This body of work underscores that people with schizophrenia, while at risk for impairments relative to healthy comparison groups, should not be categorically viewed as having impaired capacity because many perform as well as their non-ill counterparts. This point, as well as the heterogeneity of performance of schizophrenia patients (as evidenced by larger standard deviations on measures of decisional abilities compared with normal comparison groups) is emphasized in the analysis provided in this issue by Jeste, Depp, and Palmer160 and by Appelbaum's review.44 As we have noted above, the collected data also indicate that cognitive impairments, rather than psychopathology, may represent the greatest threat to informed decision making.33,44,151,153,155,161
Areas in need of further study related to decision-making capacity for schizophrenia research are highlighted in several other articles in this issue.44,162 Kim emphasizes, in a valuable conceptual piece, that translating the accumulated data on decisional abilities into categorical capacity determinations has proved challenging.162 Nevertheless, he asserts, if the field strives to inform policymaking, then this line of inquiry needs to be vigorously pursued. Given that IRBs are becoming more prone to require capacity assessments and explicit statements and justification from investigators about how capacity will be determined (as Appelbaum points out in this issue),44 this area of research gains even more practical urgency for investigators. Other areas in need of further exploration include development and validation of brief screening tools for the identification of people at risk of impaired capacity (see, eg, Appelbaum's review in this issue),44,148 and investigating the ethical aspects, correlates, and complicated implications of other forms of capacity, such as financial capacity (for a thorough review of this neglected ethical topic, see Marson and Phillips,163 in this issue).
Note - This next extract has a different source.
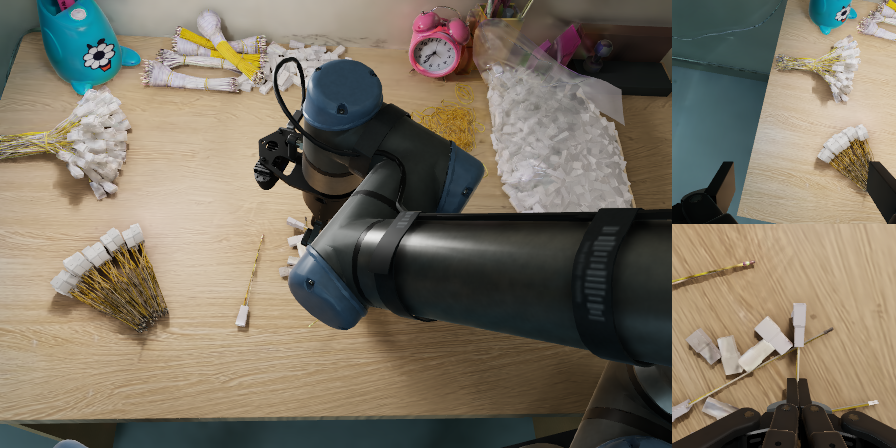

Given the findings of early decision-making studies in schizophrenia, an important next effort was to improve subject decision making. This would help optimize abilities to consent to both research and treatment. These studies (summarized in Table 3) present an encouraging picture: with thoughtful efforts aimed at providing an educational consent process, most people with schizophrenia can perform adequately on decision-making assessments. In studies using a variety of educational methods, the mean performance of patients rose to the same level as that of healthy comparison subjects.83,141,151,164
Several unanswered questions remain, however. First, it is still not clear, despite numerous positive studies, what constitutes the active element of these interventions. Is it the method of education or the enriched social interaction that makes the difference in consent enhancement? Most studies did not attempt to control for this possibility (eg, with an enhanced social element in the control condition), nor did they generally report the comparability of time spent in each consent condition. Thus, more emphasis is needed on disentangling various aspects of the consent process.
Moreover, have any of these findings been translated into actual practice? Empirical ethics researchers must take the next step of enhancing real-world research practices. Participation on IRBs, consultation to research review systems, and insistence on the evidence-based standards now available will help assure that the valuable work conducted to date fulfills its promise of improving the ethical foundations of research. Such efforts can enhance the experiences of and protections for the volunteers who make these scientific endeavors possible.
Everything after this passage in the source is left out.